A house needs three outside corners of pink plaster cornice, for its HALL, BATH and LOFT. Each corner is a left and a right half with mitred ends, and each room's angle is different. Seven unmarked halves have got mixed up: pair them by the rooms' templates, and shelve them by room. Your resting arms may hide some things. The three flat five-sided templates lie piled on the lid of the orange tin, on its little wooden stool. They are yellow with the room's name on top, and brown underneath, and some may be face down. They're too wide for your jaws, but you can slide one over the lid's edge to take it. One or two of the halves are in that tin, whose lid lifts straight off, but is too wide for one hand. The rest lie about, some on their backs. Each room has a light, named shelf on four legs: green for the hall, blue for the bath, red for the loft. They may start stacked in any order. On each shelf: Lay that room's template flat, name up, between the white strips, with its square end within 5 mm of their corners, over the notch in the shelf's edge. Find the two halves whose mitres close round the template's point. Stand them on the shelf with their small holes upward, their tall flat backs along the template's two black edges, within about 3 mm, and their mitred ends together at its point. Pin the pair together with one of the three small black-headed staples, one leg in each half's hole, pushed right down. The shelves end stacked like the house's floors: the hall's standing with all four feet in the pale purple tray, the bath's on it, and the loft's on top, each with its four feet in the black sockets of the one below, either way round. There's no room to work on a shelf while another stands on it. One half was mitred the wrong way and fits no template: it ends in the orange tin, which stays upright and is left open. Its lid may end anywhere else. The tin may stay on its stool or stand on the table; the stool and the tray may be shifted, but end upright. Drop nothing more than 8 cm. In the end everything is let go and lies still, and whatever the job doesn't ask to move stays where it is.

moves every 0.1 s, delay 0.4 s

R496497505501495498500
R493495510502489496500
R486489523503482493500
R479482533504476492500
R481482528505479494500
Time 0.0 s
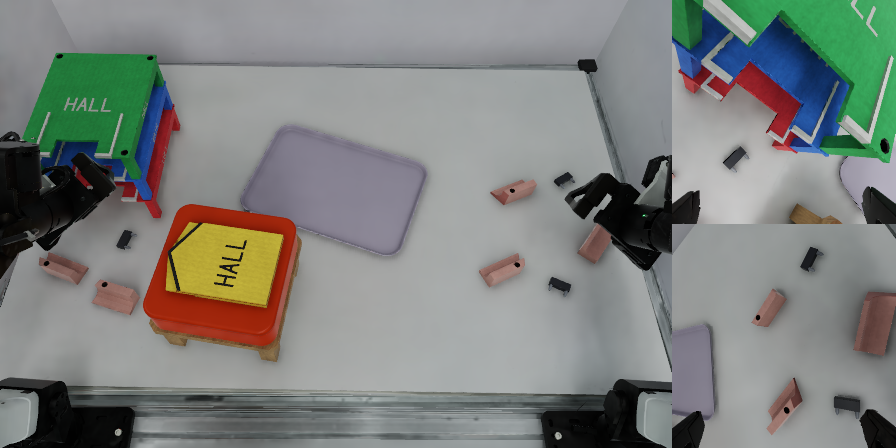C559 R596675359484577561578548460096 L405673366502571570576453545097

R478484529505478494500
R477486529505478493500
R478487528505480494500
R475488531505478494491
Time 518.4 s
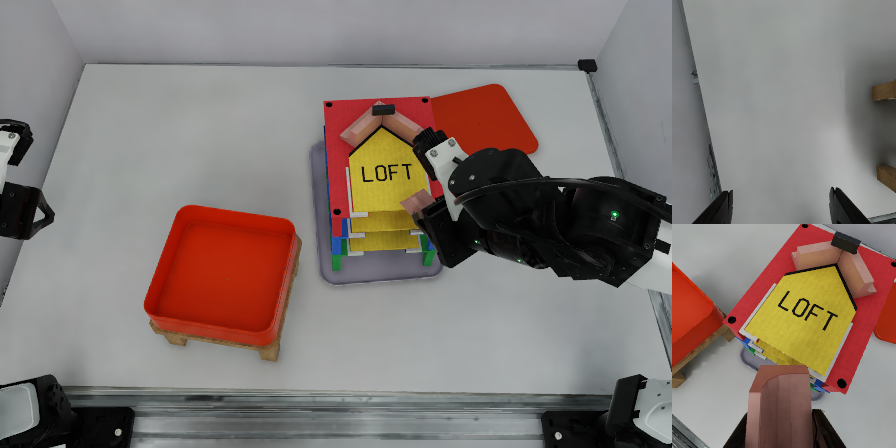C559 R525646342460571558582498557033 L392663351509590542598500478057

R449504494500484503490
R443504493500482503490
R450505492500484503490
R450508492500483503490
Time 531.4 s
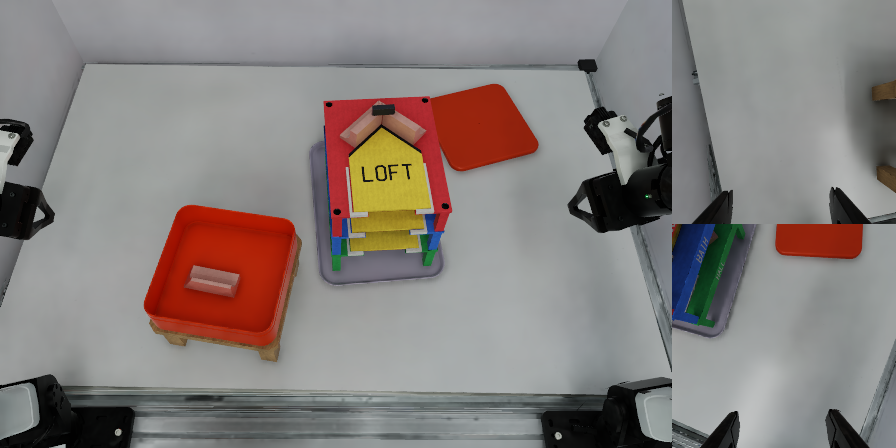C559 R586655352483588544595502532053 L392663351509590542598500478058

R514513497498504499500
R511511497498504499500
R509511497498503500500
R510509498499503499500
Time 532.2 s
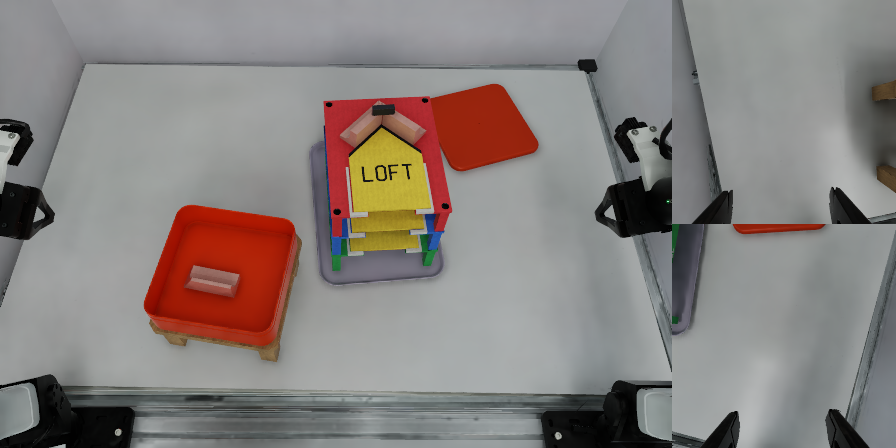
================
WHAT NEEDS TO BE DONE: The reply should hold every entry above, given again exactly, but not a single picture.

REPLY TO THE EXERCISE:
A house needs three outside corners of pink plaster cornice, for its HALL, BATH and LOFT. Each corner is a left and a right half with mitred ends, and each room's angle is different. Seven unmarked halves have got mixed up: pair them by the rooms' templates, and shelve them by room. Your resting arms may hide some things. The three flat five-sided templates lie piled on the lid of the orange tin, on its little wooden stool. They are yellow with the room's name on top, and brown underneath, and some may be face down. They're too wide for your jaws, but you can slide one over the lid's edge to take it. One or two of the halves are in that tin, whose lid lifts straight off, but is too wide for one hand. The rest lie about, some on their backs. Each room has a light, named shelf on four legs: green for the hall, blue for the bath, red for the loft. They may start stacked in any order. On each shelf: Lay that room's template flat, name up, between the white strips, with its square end within 5 mm of their corners, over the notch in the shelf's edge. Find the two halves whose mitres close round the template's point. Stand them on the shelf with their small holes upward, their tall flat backs along the template's two black edges, within about 3 mm, and their mitred ends together at its point. Pin the pair together with one of the three small black-headed staples, one leg in each half's hole, pushed right down. The shelves end stacked like the house's floors: the hall's standing with all four feet in the pale purple tray, the bath's on it, and the loft's on top, each with its four feet in the black sockets of the one below, either way round. There's no room to work on a shelf while another stands on it. One half was mitred the wrong way and fits no template: it ends in the orange tin, which stays upright and is left open. Its lid may end anywhere else. The tin may stay on its stool or stand on the table; the stool and the tray may be shifted, but end upright. Drop nothing more than 8 cm. In the end everything is let go and lies still, and whatever the job doesn't ask to move stays where it is.

moves every 0.1 s, delay 0.4 s

R496497505501495498500
R493495510502489496500
R486489523503482493500
R479482533504476492500
R481482528505479494500
Time 0.0 s
C559 R596675359484577561578548460096 L405673366502571570576453545097

R478484529505478494500
R477486529505478493500
R478487528505480494500
R475488531505478494491
Time 518.4 s
C559 R525646342460571558582498557033 L392663351509590542598500478057

R449504494500484503490
R443504493500482503490
R450505492500484503490
R450508492500483503490
Time 531.4 s
C559 R586655352483588544595502532053 L392663351509590542598500478058

R514513497498504499500
R511511497498504499500
R509511497498503500500
R510509498499503499500
Time 532.2 s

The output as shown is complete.